The variances of proposal distributions, \({\sigma}_{\theta}^2\) and \({\sigma}_{\beta}^2\), affect the estimation efficiency and govern the variability in sampling values. In preliminary runs of the chains, the proposal variances \({\sigma}_{\theta}^2\) and \({\sigma}_{\beta}^2\) are tuned to control the acceptance rate of each parameter, which is usually between 20% and 60% in practice (Junker et al., 2016; Rosenthal, 2011). Afterward, run multiple chains of length L and then discard a number of initial iterations as burn-in.

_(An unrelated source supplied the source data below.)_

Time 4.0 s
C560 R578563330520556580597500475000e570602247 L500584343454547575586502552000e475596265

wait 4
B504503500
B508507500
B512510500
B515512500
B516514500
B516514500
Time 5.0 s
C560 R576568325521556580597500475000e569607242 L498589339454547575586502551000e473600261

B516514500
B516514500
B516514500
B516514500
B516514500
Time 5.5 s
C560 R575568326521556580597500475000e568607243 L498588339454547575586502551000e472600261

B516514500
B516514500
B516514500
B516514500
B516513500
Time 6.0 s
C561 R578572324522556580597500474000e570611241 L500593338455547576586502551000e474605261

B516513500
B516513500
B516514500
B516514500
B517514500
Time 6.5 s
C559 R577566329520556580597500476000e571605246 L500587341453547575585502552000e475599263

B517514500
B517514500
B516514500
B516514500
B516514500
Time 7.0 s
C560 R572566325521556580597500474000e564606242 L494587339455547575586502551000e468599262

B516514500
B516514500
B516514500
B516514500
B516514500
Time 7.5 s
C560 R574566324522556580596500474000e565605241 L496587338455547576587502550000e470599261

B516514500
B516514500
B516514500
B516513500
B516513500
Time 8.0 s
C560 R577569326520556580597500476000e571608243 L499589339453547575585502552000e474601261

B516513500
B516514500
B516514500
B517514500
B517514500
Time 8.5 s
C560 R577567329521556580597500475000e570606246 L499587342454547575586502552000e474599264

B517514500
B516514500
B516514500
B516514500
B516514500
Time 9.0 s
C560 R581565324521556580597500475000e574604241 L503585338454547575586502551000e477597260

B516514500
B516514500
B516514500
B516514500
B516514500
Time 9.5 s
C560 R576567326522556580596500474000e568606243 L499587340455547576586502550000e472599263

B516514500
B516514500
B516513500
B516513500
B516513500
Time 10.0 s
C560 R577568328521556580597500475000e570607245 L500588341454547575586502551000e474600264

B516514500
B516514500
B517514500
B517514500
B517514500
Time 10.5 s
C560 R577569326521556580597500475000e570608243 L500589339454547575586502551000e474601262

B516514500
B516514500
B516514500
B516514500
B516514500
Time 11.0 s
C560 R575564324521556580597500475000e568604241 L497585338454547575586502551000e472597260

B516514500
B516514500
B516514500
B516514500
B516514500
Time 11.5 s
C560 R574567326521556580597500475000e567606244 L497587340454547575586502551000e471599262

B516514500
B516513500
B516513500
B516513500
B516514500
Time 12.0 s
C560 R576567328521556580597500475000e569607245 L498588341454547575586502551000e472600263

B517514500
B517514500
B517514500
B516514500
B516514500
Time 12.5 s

The convergence of Markov chains is monitored using the potential scale reduction factor (\(\hat{R}\); Brooks & Gelman, 1998; Gelman & Rubin, 1992). The \(\hat{R}\) close to 1 indicates that the Markov chains converge to the target distribution.

Simulation study

Design

Three factors were manipulated: (1) sample size (800, 1500, 3000), (2) sequence length (short, medium, long), and (3) the easiness of problem states within task (equal, unequal). The sequence length was mainly controlled by the number of tasks and the number of problem states within each task in the data. Specifically, we simulated two FSA tasks (Task T1, Task T2), involving 9 and 15 problem states, respectively. The task structure, including the problem states, their reachable states, and the corresponding correctness, are listed in Table 1. We then approximated the conditions of short, medium, and long sequence lengths by conducting analyses for Task T1, Task T2, and the two tasks (T1 and T2) together, respectively. Thus, the three levels of sequence length are later represented as Task T1, Task T2, and Two Tasks. In addition, the equal or unequal easiness of problem states within tasks indicates that the true (i.e., the generating) model behind the data was the DC model or the SR model, respectively. The corresponding true values of state easiness parameters when they were unequal within task are listed in Table 1. When the state easiness parameters within task were equal, their true values in tasks T1 and T2 were 1.0 and −0.5, respectively.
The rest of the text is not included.